The 'Lord of the Isles' left on time at twelve thirty by which time we'd found somewhere to sit or lie.
I was on a reclining chair which, although comfortable enough for sitting, I found difficulty in sleeping on. Luckily the crossing was very calm allowing me to sleep through 'till about four.
The cafeteria opens all through the night so I had a cup of tea and a sandwich whilst looking out of the window. The black window became boring so I dozed on and off until we reached Barra on Castlebay Island when the change in engine noise and the bump and bang of unloading woke me and as it was now becoming lighter, I had a view.
The sea became choppier as we steamed past the Islands of Flooday, Hellisay and Eriskay.
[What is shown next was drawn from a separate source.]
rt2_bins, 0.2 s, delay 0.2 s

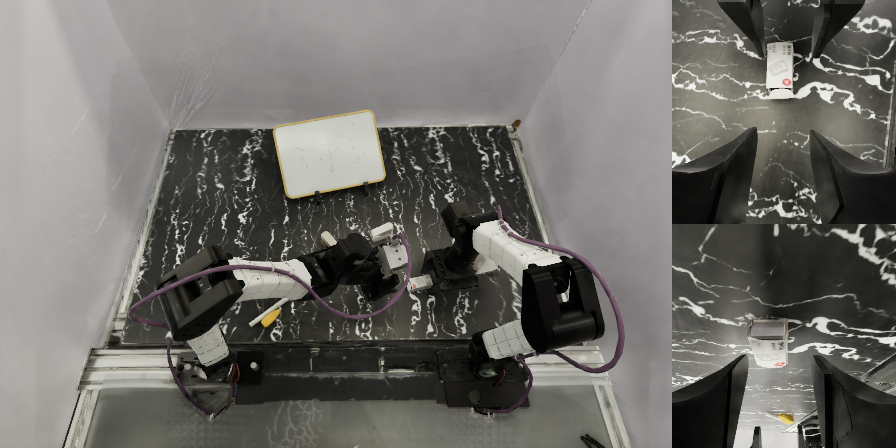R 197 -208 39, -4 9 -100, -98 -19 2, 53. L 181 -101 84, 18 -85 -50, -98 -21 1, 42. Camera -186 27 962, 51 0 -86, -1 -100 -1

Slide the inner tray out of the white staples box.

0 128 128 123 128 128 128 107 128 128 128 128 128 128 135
Eriskay is where 'Whiskey Galore" actually happened, where the SS Politician foundered with a cargo of twenty five thousand bottles of whiskey on board. Eriskay is also where Bonny Prince Charlie first set foot on Scottish soil to start the fateful '45 rebellion. Eventually, history unfolding before me or not, I'd had my fill of bleak seascape and dozed off again.
At 8:00am on a grey and rainy Monday morning we docked at Lochboisdale on South Uist.